Not so fast! A resistor's temperature coefficient doesn't invalidate V=IR. At any temperature, give any two of those quantities it's easy compute the third. That V=IR is a mere approximation is shown (among other ways) by considering the Johnson noise across an open-circuited resistor.

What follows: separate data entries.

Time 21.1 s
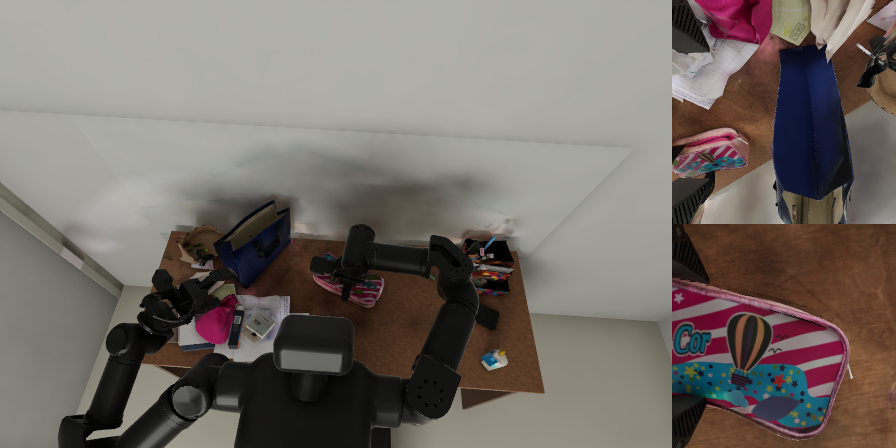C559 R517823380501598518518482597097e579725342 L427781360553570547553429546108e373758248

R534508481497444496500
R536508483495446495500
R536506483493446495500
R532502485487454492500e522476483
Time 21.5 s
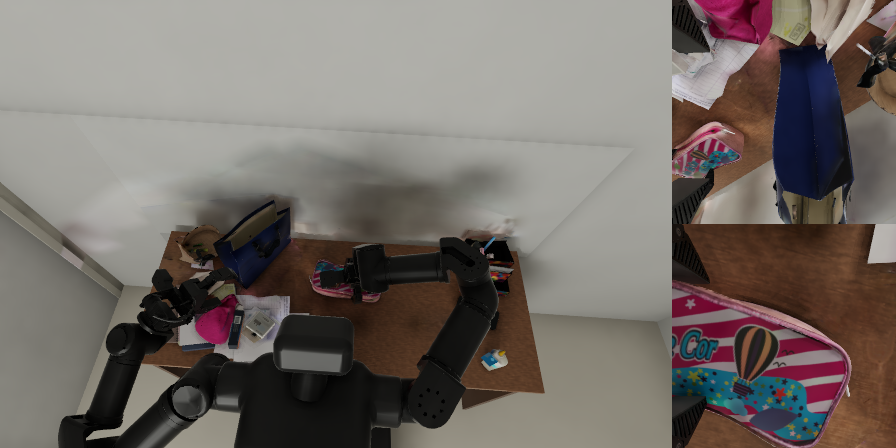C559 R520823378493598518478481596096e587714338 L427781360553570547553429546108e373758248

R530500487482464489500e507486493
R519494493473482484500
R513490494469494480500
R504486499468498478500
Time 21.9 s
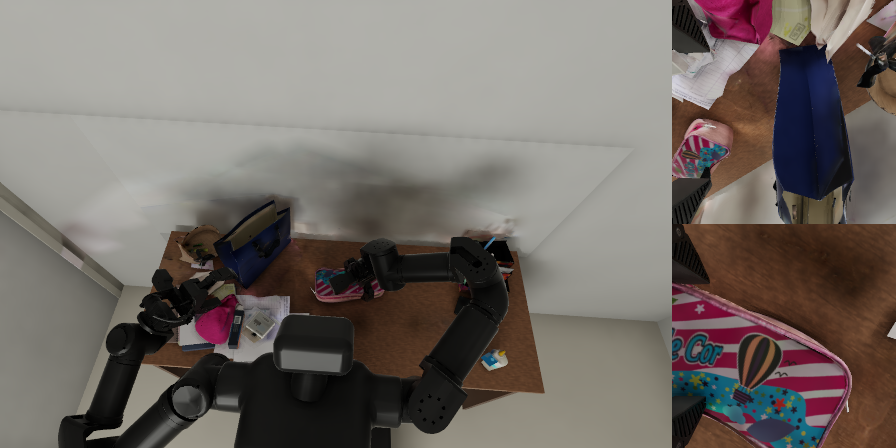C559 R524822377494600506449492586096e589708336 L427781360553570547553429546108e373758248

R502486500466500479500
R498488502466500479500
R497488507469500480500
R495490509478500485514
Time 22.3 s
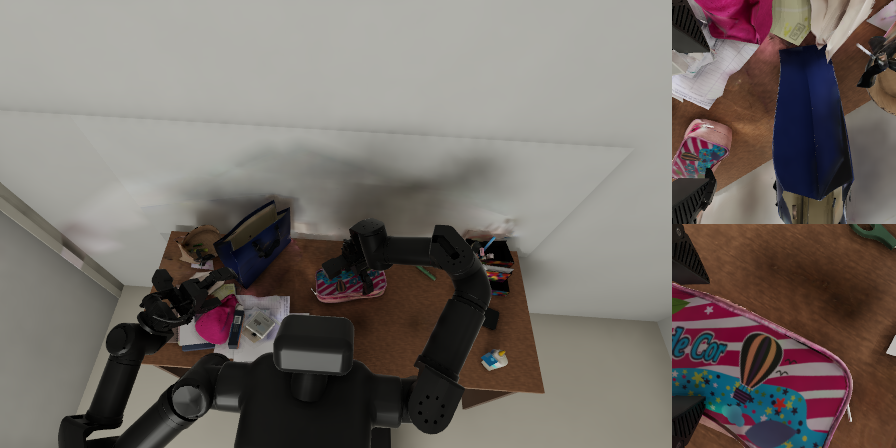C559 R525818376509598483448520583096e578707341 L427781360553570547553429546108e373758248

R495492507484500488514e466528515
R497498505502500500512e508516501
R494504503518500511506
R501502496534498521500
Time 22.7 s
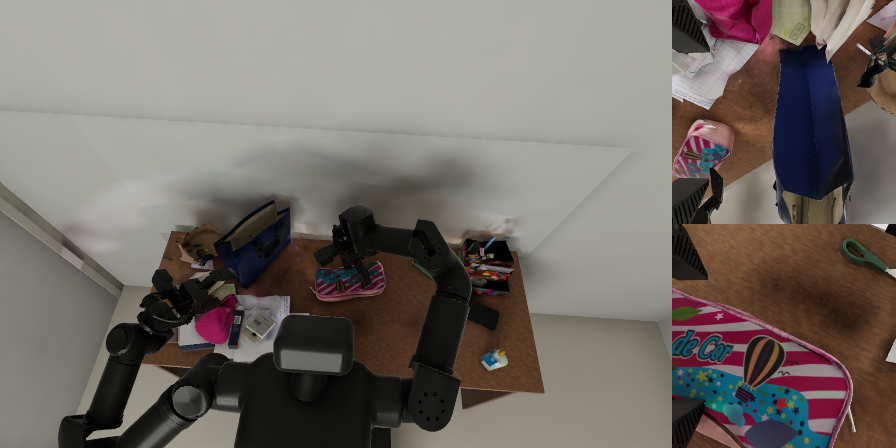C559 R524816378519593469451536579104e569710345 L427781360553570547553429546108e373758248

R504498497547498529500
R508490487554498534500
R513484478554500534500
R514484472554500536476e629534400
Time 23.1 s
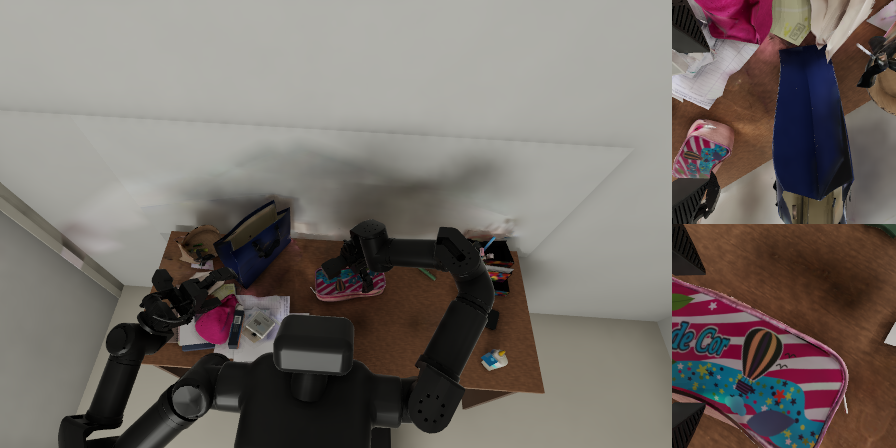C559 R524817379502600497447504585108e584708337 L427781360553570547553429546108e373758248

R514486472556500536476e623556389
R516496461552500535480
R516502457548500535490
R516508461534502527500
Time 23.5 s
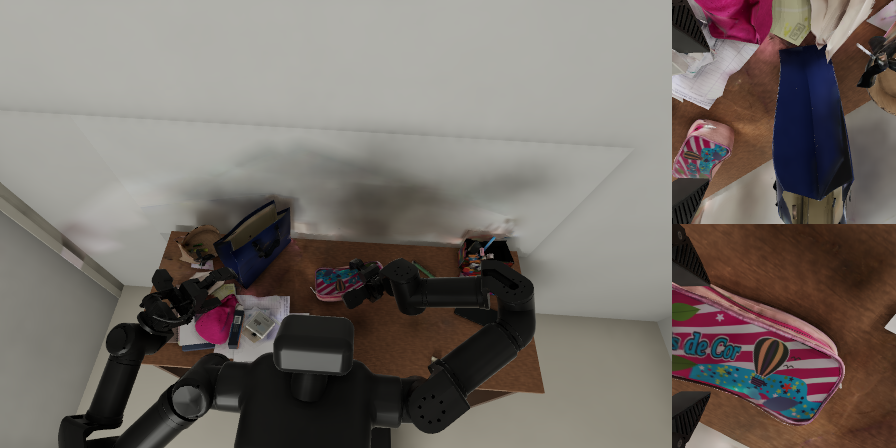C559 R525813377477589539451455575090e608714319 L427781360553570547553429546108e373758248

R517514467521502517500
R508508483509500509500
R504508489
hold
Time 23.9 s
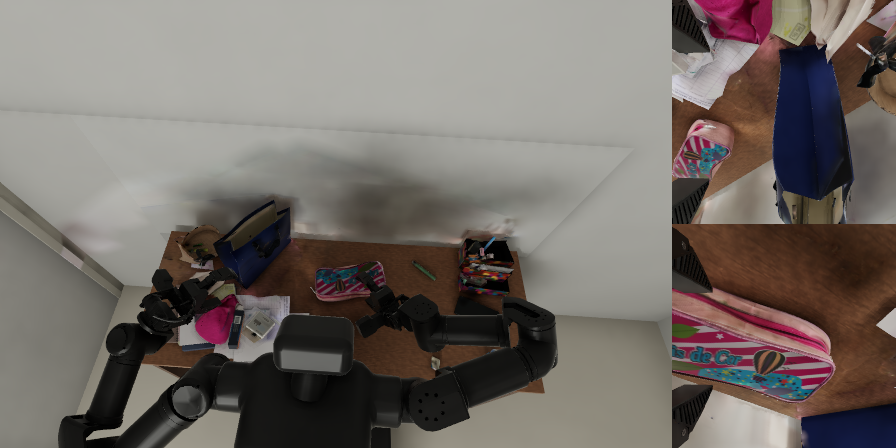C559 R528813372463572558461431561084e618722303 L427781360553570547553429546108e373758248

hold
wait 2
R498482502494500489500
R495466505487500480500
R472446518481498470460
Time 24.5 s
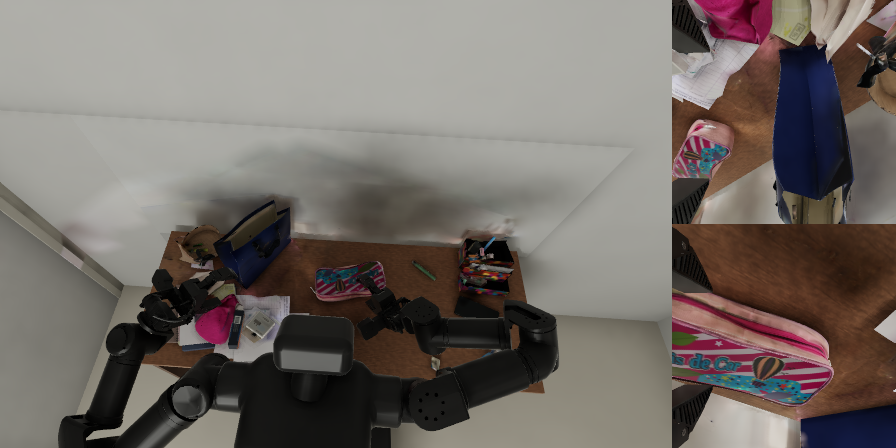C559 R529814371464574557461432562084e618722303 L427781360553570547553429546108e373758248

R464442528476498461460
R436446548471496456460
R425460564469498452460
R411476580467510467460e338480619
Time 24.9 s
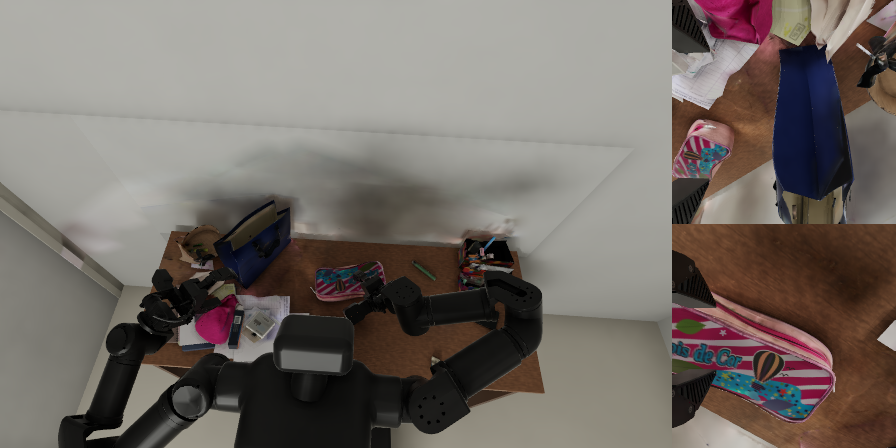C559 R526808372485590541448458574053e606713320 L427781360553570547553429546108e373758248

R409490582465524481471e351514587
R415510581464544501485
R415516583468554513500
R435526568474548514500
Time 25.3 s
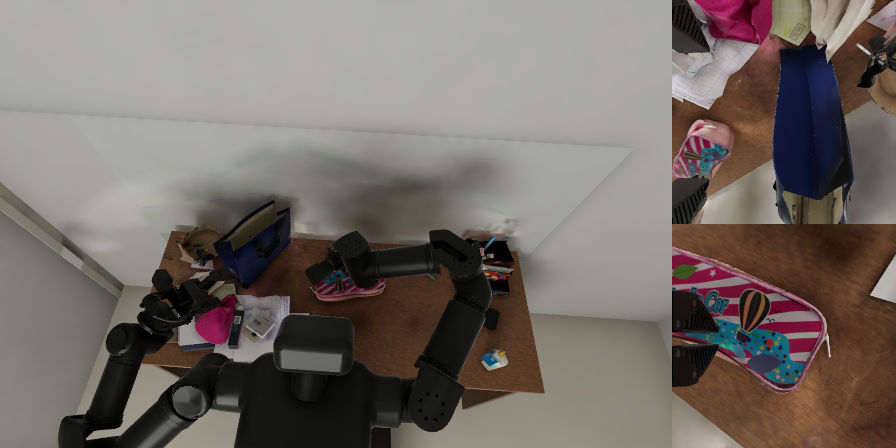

Jerry -- Engineering is the art of making what you want from things you can get. &#2013266095;&#2013266095;&#2013266095;&#2013266095;&#2013266095;&#2013266095;&#2013266095;&#2013266095;&#2013266095;&#2013266095;&#2013266095;&#2013266095;&#2013266095;&#2013266095;&#2013266095;&#2013266095;&#2013266095;&#2013266095;&#2013266095;&#2013266095;&#2013266095;&#2013266095;&#2013266095;&#2013266095;&#2013266095;&#2013266095;&#2013266095;&#2013266095;&#2013266095;&#2013266095;&#2013266095;&#2013266095;&#2013266095;&#2013266095;&#2013266095;&#2013266095;&#2013266095;&#2013266095;&#2013266095;&#2013266095;&#2013266095;&#2013266095;&#2013266095;&#2013266095;&#2013266095;&#2013266095;&#2013266095;&#2013266095;&#2013266095;&#2013266095;&#2013266095;&#2013266095;&#2013266095;&#2013266095;&#2013266095;&#2013266095;&#2013266095;&#2013266095;&#2013266095;&#2013266095;&#2013266095;&#2013266095;&#2013266095;&#2013266095;&#2013266095;&#2013266095;&#2013266095;&#2013266095;&#2013266095;&#2013266095;&#2013266095;
On Aug 30, 10:37&#2013266080;am, Jerry Avins <j...@ieee.org> wrote:

> > Not so fast! A resistor's temperature coefficient doesn't invalidate > V=IR. At any temperature, give any two of those quantities it's easy > compute the third.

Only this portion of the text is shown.